Маленков, после того, как прозвучала его фамилия, набычил толстую шею и с покрасневшими от злости глазами, смотрел на Хрущёва как-то настороженно и вместе с тем в его глазах читался внутренний страх, что и заметил Сталин.
– Микита, смотри, Георгий тебя сейчас глазами съест! – воскликнул весело вождь. – Верно, я говорю, Георгий?
– Так точно, Товарищ Сталин! Никита за себя бы говорил: почему перед вами так вытягивается?
– Георгий, ты говорил бы по существу, – с обидой вырвалось у Хрущёва. – Товарищ Сталин ждёт прямого ответа, а ты на меня киваешь…
– А вот Лаврентий что-то загадочно молчит, – продолжал Сталин. – Мы дадим ему слово, а то его пенсне своим блеском мешает понять, о чём он у себя на уме думает? Давай, Лаврентий, мы тебя слушаем? Говорят, ты на съезде со всеми советовался, отпускать меня на отдых или нет? – Сталин при этом перевёл взгляд на Булганина, а с него на Хрущёва, а потом снова на Булганина и следом остановился на Берии.
– Не знаю, кто вам на меня так злобно наговаривает? Но я и Никита были против вашей отставки, как только вы всем это заявили…
– А Булганин бы рад, если бы я не прислушался к мнению съезда? Ты знаешь, почему я тебя снял с поста военного министра? – ткнул он в того пальцем?

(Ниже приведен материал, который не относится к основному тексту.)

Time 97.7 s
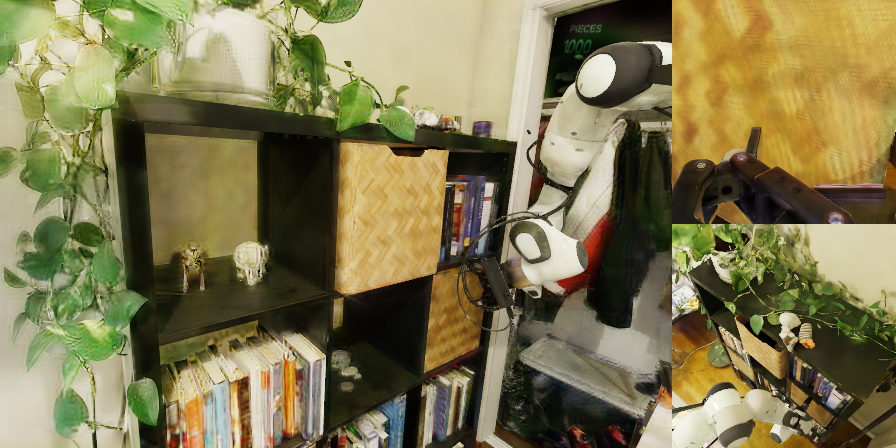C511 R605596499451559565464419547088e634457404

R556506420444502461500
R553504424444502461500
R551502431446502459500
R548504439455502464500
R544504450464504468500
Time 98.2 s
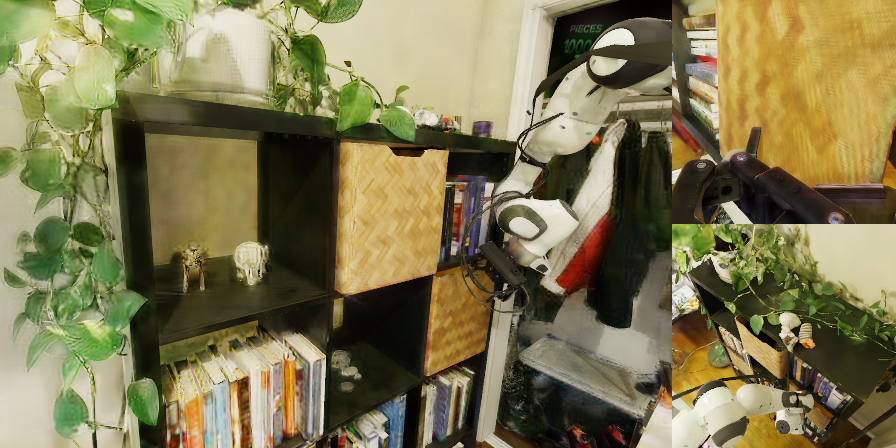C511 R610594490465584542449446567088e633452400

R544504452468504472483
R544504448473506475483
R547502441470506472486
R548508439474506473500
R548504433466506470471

– Никак нет! – быстро ответил тот, встав, глядя на вождя. Сейчас Сталин сменил благодушный вид на более суровый, став прежним, волевым, жёстким. Но всё равно он был уже не прежним, чувствовалось во всей его фигуре нечто стариковское и дряхлое…
– А я не тебе только скажу: ты несамостоятельный, – Сталин приложил к своей голове два пальца. – Своей головой, оказывается, не умеешь думать. Ты встречался с Василевским, Жюковым, Кузнецовым? Для чего они с тобой встречались, мы уже знаем! Ты не военный, Берия хотел тебе в первые замы поставить. Но он хорошо пришёлся на своём месте. Ты выезжал в войска по рекомендации Жюкова и Василевского… Так что мы будем сами руководить армией! Ты хороший исполнитель, вот и… – Сталин посмотрел на Берия, который поглядывал на дверь.

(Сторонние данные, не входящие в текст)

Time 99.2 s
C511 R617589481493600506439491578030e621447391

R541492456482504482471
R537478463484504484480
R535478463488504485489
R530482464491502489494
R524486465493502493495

– Что ты там увидел, Лаврентий?
– Ничего, товарищ Сталин. Мне должен начальник охраны принести досье на товарища Пономаренко…
– А почему тебе, а не мне? – Сталин обвёл всех, медленно поворачивая голову и в его мускулах лица было заметно напряжение. Он не ожидал, что Берия имеет непосредственное отношение к его охране, несмотря на то что он продолжал курировать силовые ведомства, личная охрана касалась только его, Сталина. И он только сейчас подумал о том, что именно Берия проявил повышенное беспокойство по поводу поведения секретаря Поскрёбышева, и главного охранника Власика.

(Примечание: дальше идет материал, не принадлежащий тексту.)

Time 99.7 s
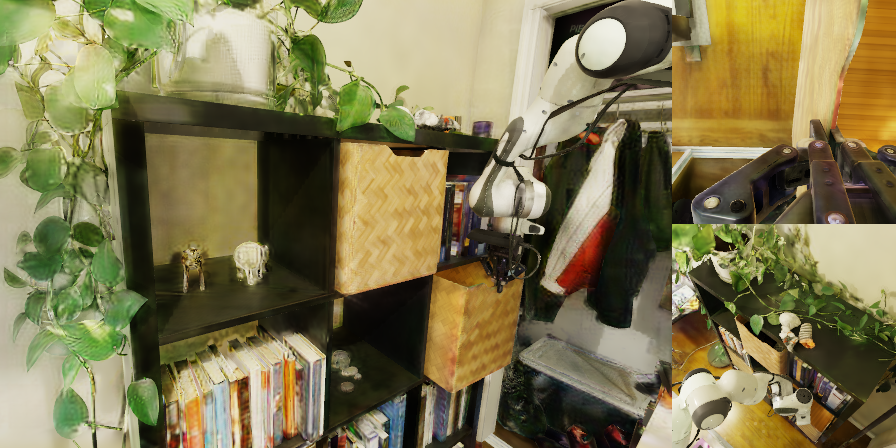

Берия всегда с такой неподдельной заботой докладывал о фактах исчезновения из канцелярии важных документов и больших растратах продуктов, точно это непосредственно касалось только его. И Сталин не мог не прислушаться к тому, как Берия с невероятной озабоченностью оберегал его репутацию, что за многолетнюю службу его верные подданные почувствовали себя наравне с ним вершителями чужих судеб. И не без того они заверяли все документы, которые оформлялись рукой Поскрёбышева на всех репрессированных и, заверяя, узнал то, как разнузданно, выйдя за рамки своих прямых служебных обязанностей, Поскрёбышев и Власик злоупотребили его доверием. И жену секретаря упёк от него подальше перед самой войной, а затем и расстрелял, и как было не упечь, если Бронислава Соломоновна была дальней родственницей Троцкого, с сыном которого она встречалась в Париже. Поскрёбышев несколько раз пытался вытащить жену. Но Сталин был неумолим, он вспомнил жену своего секретаря, когда Берия ему доложил об утечке секретной информации. Сначала он не поверил, а когда у Поскрёбышева дома нашлись пропавшие документы, он пришёл в бешенство. Александр Николаевич тотчас был обвинён в связях с сионизмом. Сталин тогда и водил его лицом по столешнице, приговаривая: «Чей ты выкормыш: мой или сионистов? Тебя они женили на своей, чтобы ты гадил у меня под носом? Теперь пропадай в застенках Лубянки, пропадай»! И брал за шиворот, сгибал в дугу и таскал, таскал по столу лицом.